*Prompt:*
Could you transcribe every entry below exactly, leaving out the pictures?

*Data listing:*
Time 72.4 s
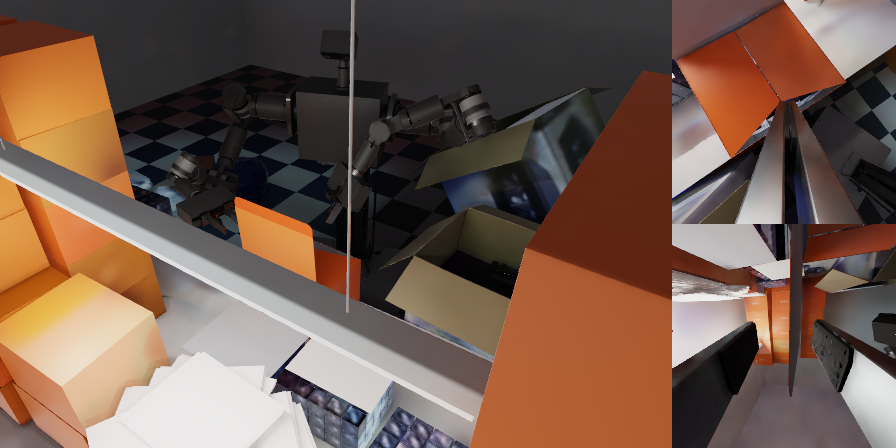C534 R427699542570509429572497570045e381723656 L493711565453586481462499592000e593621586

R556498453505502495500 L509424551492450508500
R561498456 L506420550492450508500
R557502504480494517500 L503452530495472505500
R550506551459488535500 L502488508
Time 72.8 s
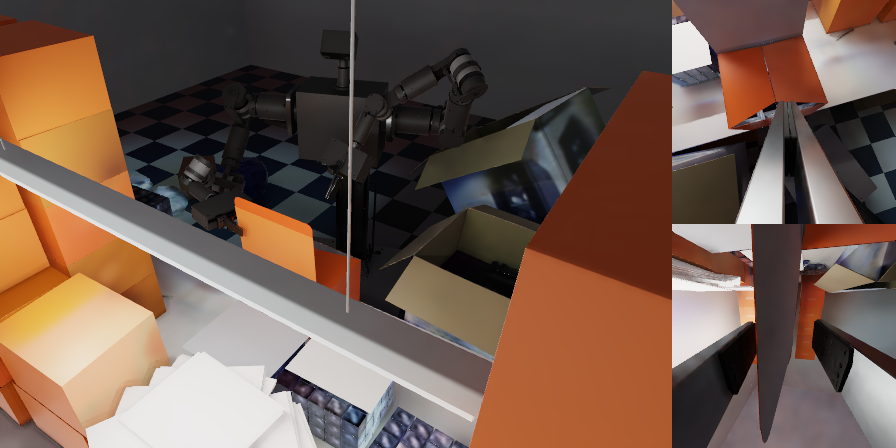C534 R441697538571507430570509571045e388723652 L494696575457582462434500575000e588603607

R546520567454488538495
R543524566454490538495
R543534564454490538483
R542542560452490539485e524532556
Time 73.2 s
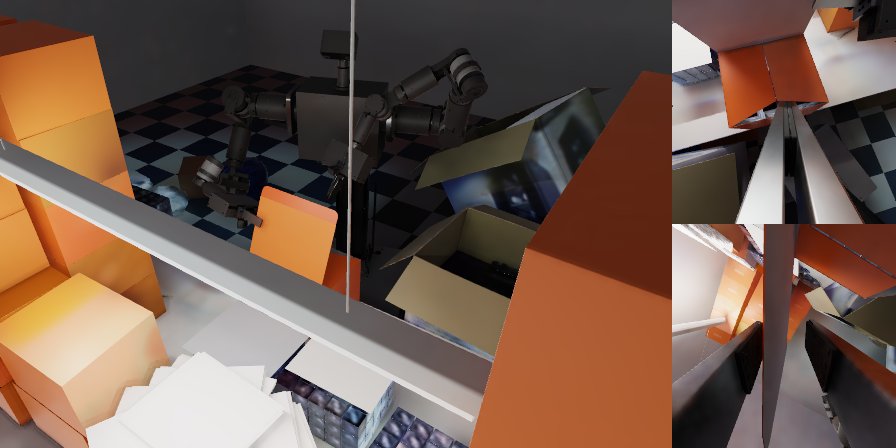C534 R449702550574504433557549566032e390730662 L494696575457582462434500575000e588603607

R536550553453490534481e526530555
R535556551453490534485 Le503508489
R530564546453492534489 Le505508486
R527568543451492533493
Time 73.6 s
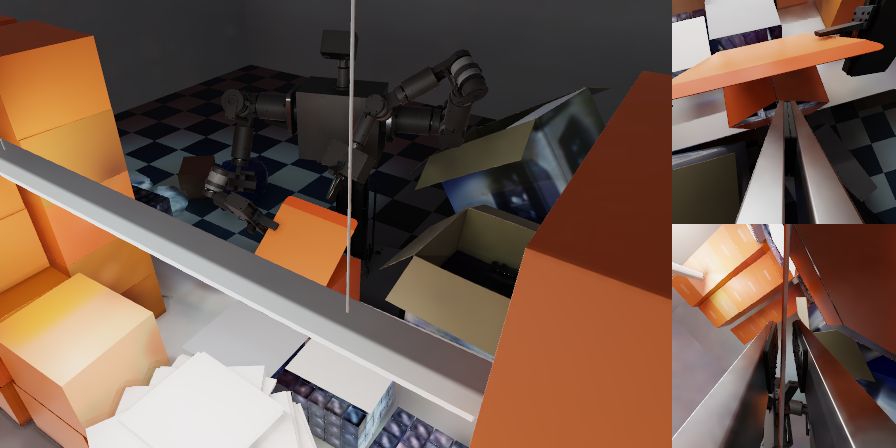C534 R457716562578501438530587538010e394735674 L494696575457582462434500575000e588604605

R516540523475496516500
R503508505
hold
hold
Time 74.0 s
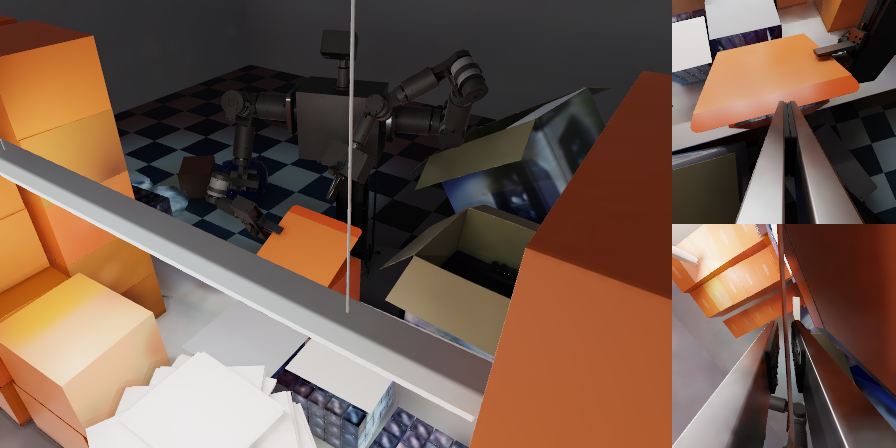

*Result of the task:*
Time 72.4 s
C534 R427699542570509429572497570045e381723656 L493711565453586481462499592000e593621586

R556498453505502495500 L509424551492450508500
R561498456 L506420550492450508500
R557502504480494517500 L503452530495472505500
R550506551459488535500 L502488508
Time 72.8 s
C534 R441697538571507430570509571045e388723652 L494696575457582462434500575000e588603607

R546520567454488538495
R543524566454490538495
R543534564454490538483
R542542560452490539485e524532556
Time 73.2 s
C534 R449702550574504433557549566032e390730662 L494696575457582462434500575000e588603607

R536550553453490534481e526530555
R535556551453490534485 Le503508489
R530564546453492534489 Le505508486
R527568543451492533493
Time 73.6 s
C534 R457716562578501438530587538010e394735674 L494696575457582462434500575000e588604605

R516540523475496516500
R503508505
hold
hold
Time 74.0 s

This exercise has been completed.